ペルシア語での名称である「فارسی‌」(ファールシー)、日本語での名称である「ペルシア語」、英語での名称である「Persian」は、いずれも現代のイランの一地方であるファールス地方(古名:パールサ)に由来する。

ペルシア語/アルファベット

ペルシア語には歴史的に「پارسی‌」(パールシー)という呼称もあったが、中世に/p/音のないアラビア語の影響により「فارسی‌」(ファールシー)となり、現在は日常的に専ら「ファールシー」が用いられる。

ペルシア語もアラビア語と同様に、右から左に向かって横書きにする。ペルシア語のアルファベットは、32文字からなる。このうち28文字はアラビア語文字である。残りの四つの文字、پ(pe)、چ(che)、ژ(zhe)、گ(gāf)はペルシア語に固有のものである。ペルシア文字では更に、特徴的な字形を持つ 「ك」(kāf / k /)と「ي」(ye / y /)も、シンプルに「ک」と「ی」になっている。

英語などには大文字と小文字があるが、ペルシア語ではこの区別はない。しかし単独で書く場合、語頭に書く場合、語中に書く場合、語尾に書く場合で文字の形が異なる。

例えば、ب(be)と言う文字は、

  • 単独で書けば、ب(be)
  • 語頭に書けば、بَد(悪い:bad)
  • 語中に書けば、خَبَر(情報、ニュース:khabar)
  • 語尾に書けば、شَب(夜:shab)

また、文字によっては後の文字と接続して書かれないものがある。 例えばو(vāv)は、خوب(良い:khūb)のように خ(khe)とو(vāv)は接続するが、و(vāv)と ب(be)は離して書く。 次の7文字は次に来る文字と接続しない:ا(alef)、د(dāl)、ذ(zāl)、ر(re)、ز(ze)、ژ(zhe)、و(vāv)。 ペルシア語の単語は二つ以上の文字からなる。وُ、 وَ(va, o:共に)と言う単語だけが例外である。 آ(ā)、alef の上の ~ は maddeh مدّه と呼び原則として語頭のみに来る。語頭のこの maddeh مدّه は省略できない。

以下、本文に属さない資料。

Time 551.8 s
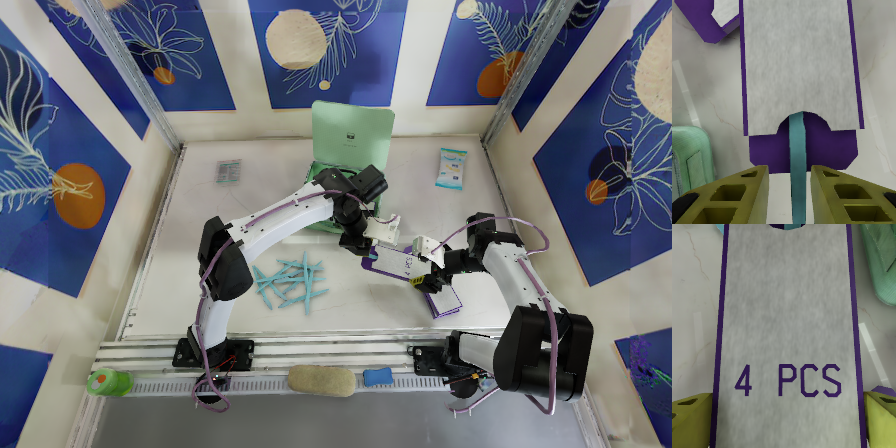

°(sokūn) は子音のみに付く符号で、いかなる母音も持たないことを表す。語尾の子音文字には短母音は原則付かず、sokūn の府号をつけなくてもよい。例:اَسْت(~です:ast)。

短母音 編集

ـَ ファトヘ(fathe)。子音に短母音のaが付く。これは「ア」段の音で表記する。 دَست(手:dast)

ـِ キャスレ(kasre)。子音に短母音のeが付く。これは「エ」段の音で表記する。 شِش(6:shesh)

ـُ ザンメ(zamme)。子音に短母音のoが付く。これは「オ」段の音で表記する。دُرُست (正しい:dorost)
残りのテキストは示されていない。